Bill C.: Screw that...the 2005 Indy Bowl was awesome. And...Shreveport this time of year? Magnifique!
(I guess that's how you spell "Magnifique")
RPT: Especially around this time last year, when Aggie fans literally drank a few of the casinos OUT OF ALCOHOL.
Michael Atchison: For Greg, I’m currently reading Keith Richards’s autobiography Life, and can highly recommend it. Next, it’s on to George Dohrmann’s Play Their Hearts Out. The last book I finished was Thomas Pynchon’s Inherent Vice, which is an early 70s stoner-beach-detective-mystery story, which allows me to say I’ve read Pynchon without having to tackle Gravity’s Rainbow. My boy Steve Rushin’s Pint Man came out last year, and is a breezy, warm and funny book about a boy a girl a bar and its urinals. Also, read all of Michael Chabon’s books, and Nick Hornby’s first three.
Bill C.: The books after Hornby's first three are also probably worth it, though admittedly less so.

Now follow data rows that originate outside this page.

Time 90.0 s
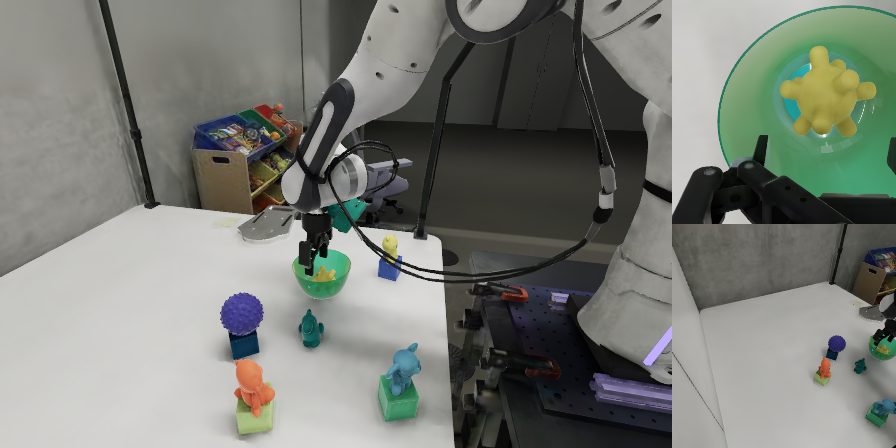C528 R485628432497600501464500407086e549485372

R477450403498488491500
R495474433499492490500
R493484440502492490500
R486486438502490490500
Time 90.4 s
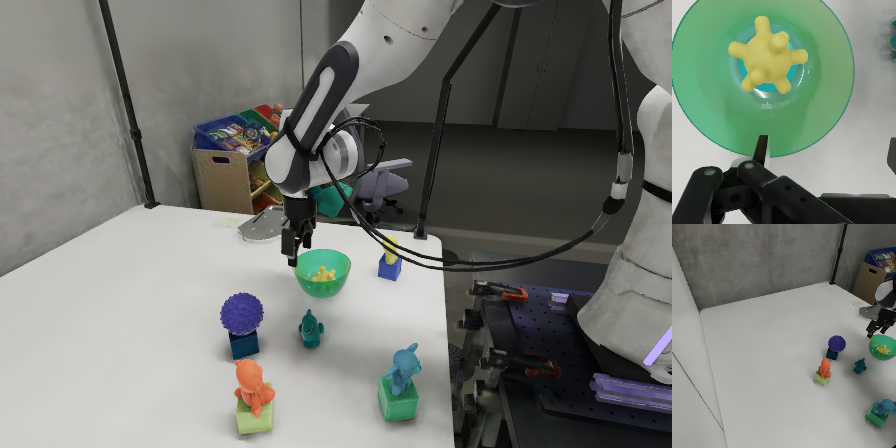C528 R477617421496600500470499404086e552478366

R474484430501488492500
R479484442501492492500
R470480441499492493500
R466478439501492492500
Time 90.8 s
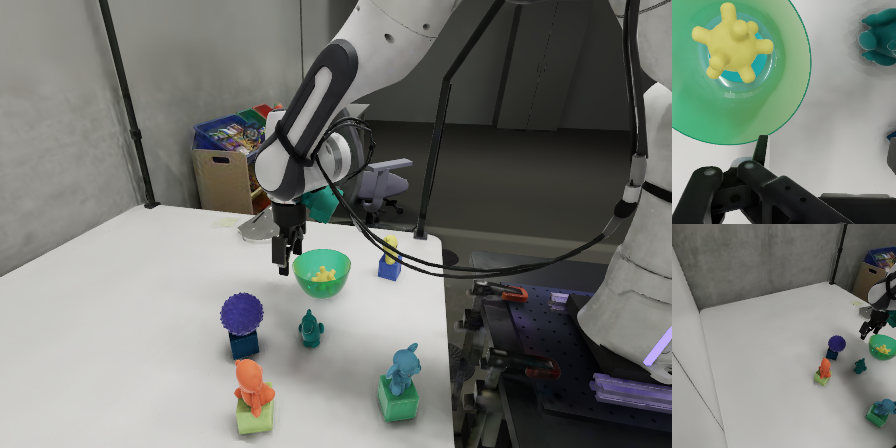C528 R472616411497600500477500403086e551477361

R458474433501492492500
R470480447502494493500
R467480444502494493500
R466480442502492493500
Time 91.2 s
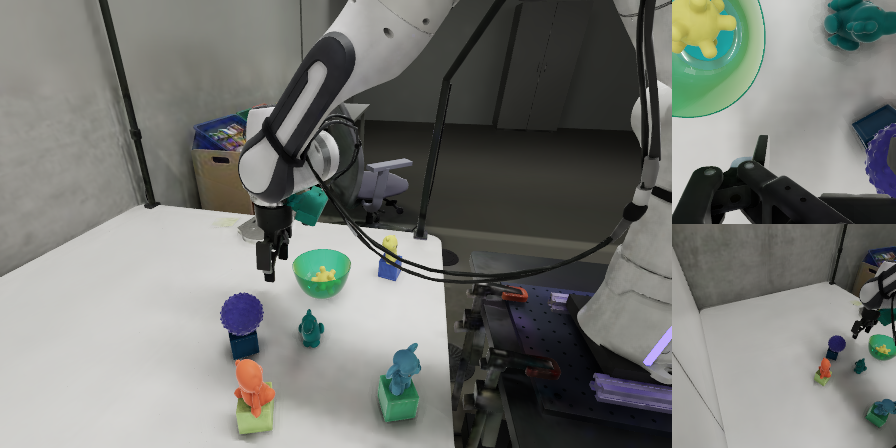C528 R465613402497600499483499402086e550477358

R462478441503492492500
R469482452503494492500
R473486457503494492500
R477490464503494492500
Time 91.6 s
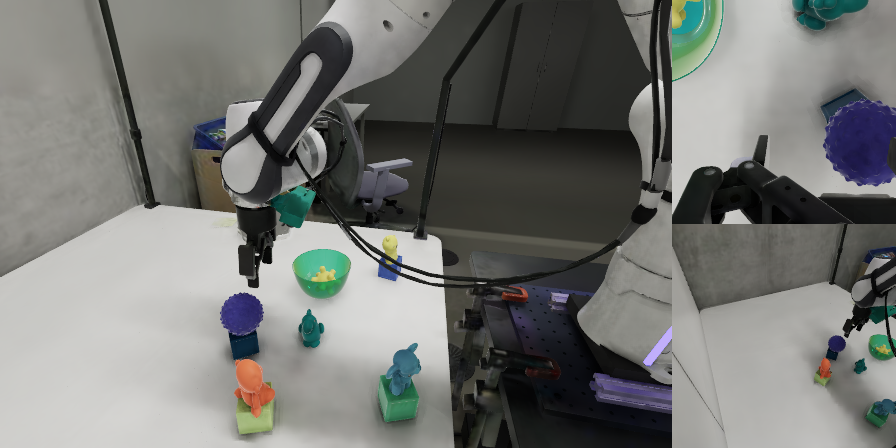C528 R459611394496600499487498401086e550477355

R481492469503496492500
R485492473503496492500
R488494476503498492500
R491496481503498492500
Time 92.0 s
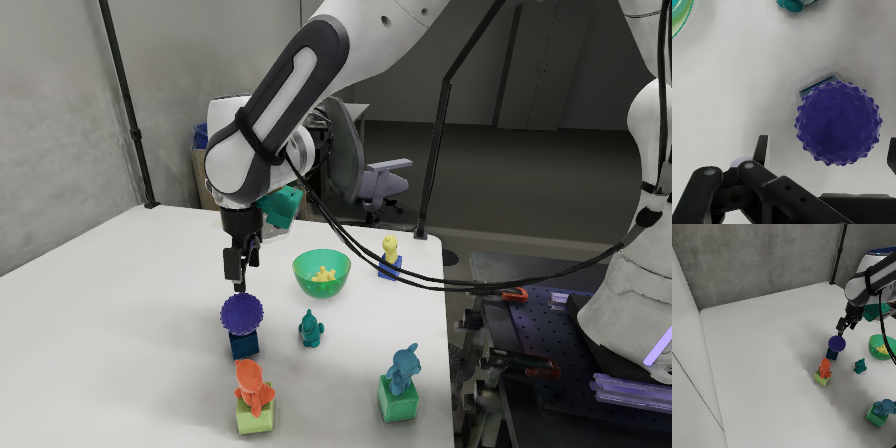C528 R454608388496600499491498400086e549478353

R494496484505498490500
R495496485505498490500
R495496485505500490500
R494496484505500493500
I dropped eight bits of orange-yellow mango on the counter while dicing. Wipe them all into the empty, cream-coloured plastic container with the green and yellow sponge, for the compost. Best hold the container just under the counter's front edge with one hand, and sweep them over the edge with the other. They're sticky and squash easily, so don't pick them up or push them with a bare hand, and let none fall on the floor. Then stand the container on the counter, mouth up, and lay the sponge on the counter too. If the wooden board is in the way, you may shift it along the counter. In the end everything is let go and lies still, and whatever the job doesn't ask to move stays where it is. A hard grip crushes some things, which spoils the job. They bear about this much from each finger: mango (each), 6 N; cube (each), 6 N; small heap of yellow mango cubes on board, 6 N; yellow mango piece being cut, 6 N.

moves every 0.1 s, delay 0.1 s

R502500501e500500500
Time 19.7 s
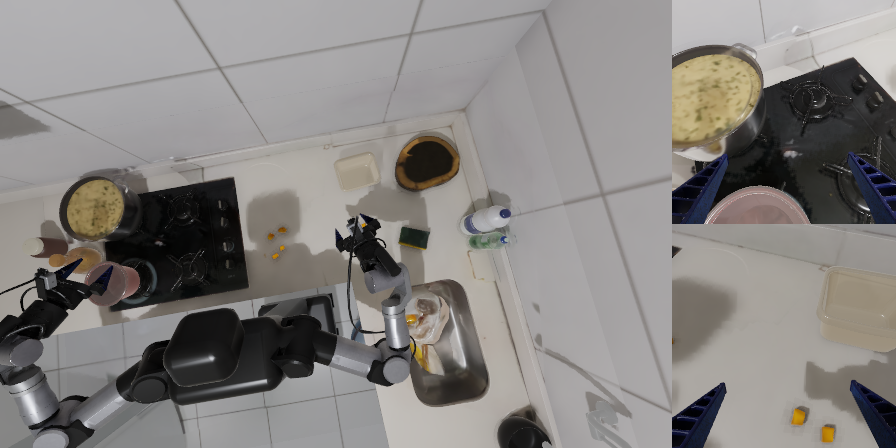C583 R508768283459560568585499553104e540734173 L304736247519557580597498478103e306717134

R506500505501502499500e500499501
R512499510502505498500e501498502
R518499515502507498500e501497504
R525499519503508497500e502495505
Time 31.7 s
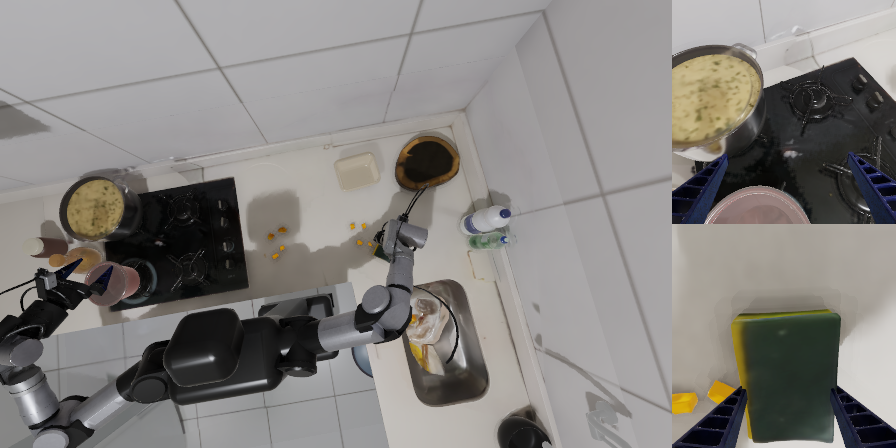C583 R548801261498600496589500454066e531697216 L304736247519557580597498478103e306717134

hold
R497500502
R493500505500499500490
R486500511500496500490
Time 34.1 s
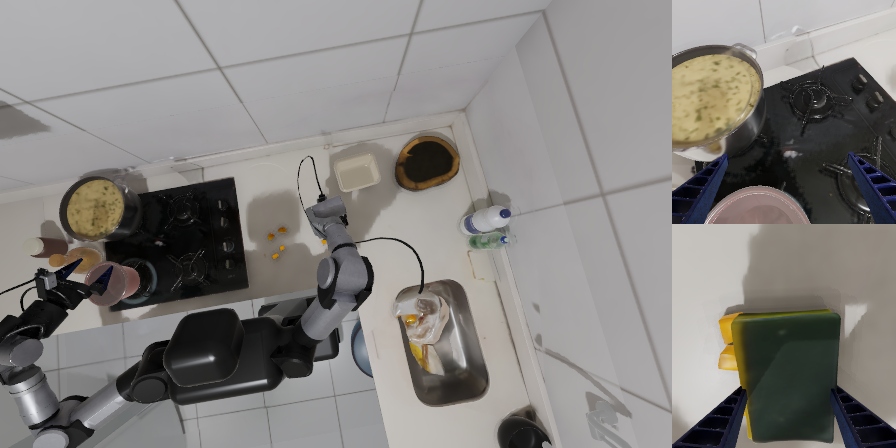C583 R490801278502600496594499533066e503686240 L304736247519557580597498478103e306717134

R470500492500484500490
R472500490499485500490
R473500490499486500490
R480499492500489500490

And after you're done with Richards' book, you can move on to Mick Jagger's book-sized letter in response to it. It is awesome. Bitter, with plenty of Jagger-esque arrogance, but very, very worth it.
ghtd36: Ah, Gravity's Rainbow. Its reputation -- very good, but insanely long -- precedes it. Depending on when I finish Book No. 19 -- like, if I have a month and a half to finish one book -- I might try to slay that dragon.
Michael Atchison: But be advised that Jagger didn’t actually write it. Bill Wyman (the rock critic, not the former Stone) did. It’s his fictional response.
That caused quite a lot of confusion upon release. But still read it. It’s great.
Bill C.: DAMMIT...I read it the day it came out and didn't hear any of the "it wasn't really him" talk. Oh well, I guess.
So...Rich Rodriguez was fired after all. Who do they get?
ghtd36:

The Beef: I am quite busy today…but I just wanted to tell you I hate you
ZouDave: Is there going to be a bidding war of sorts on Jim Harbaugh? Is he the hottest name in coaching right now? The NFL is going to want him, and bigger programs are probably going to try to steal him from Stanford. Could Michigan do that?
Doug: Sadly, for Michigan, he's as likely a candidate as any.
Seriously, have you heard any name other than Harbaugh's attached to Michigan? And, Harbaugh either goes pro or stays with Stanford if Luck does (though that is a very slim possibility).
Michigan seems a lot like Notre Dame at the moment, though the Wolverines have more recent success. Who really wants to go there?
ghtd36: I've heard -- and this is all just speculation -- Brady Hoke's name attached to the Michigan job.
Doug: Well, isn't that the name on the tip of every Michigan fans' tongues right now?
That hire at Kansas probably would have thrilled me, at Michigan... it's like announcing Turner Gill's name in Lawrence.
ZouDave: I heard that as well. That would be a great move for Hoke, I think.
The Beef: From what I understand (and know that I do have a good friend who is a Michigan alum and who is still fairly well connected), Harbaugh is who they want, but Harbaugh does not appear to want them. I can envision the perceived "delay" in the Michigan AD meeting with Rich Rod was to allow Harbaugh to complete his season at Stanford and test the waters without actually offering. Michigan got pretty embarrassed last time when getting spurned by Miles and Schiano of Rutgers before getting to Rich Rod. I don’t think they want to lose face again if Harbaugh…who played there…and whose father coached there, were to officially turn them down. Hoke, while not having played there, did coach there under Lloyd Carr (who is still held in very high respect), and it appears he is the next most likely name. Beyond that…who knows…but I don’t think they get past Hoke.
ghtd36: Yep. With all due respect to San Diego State, if you can make that jump to Michigan, you do.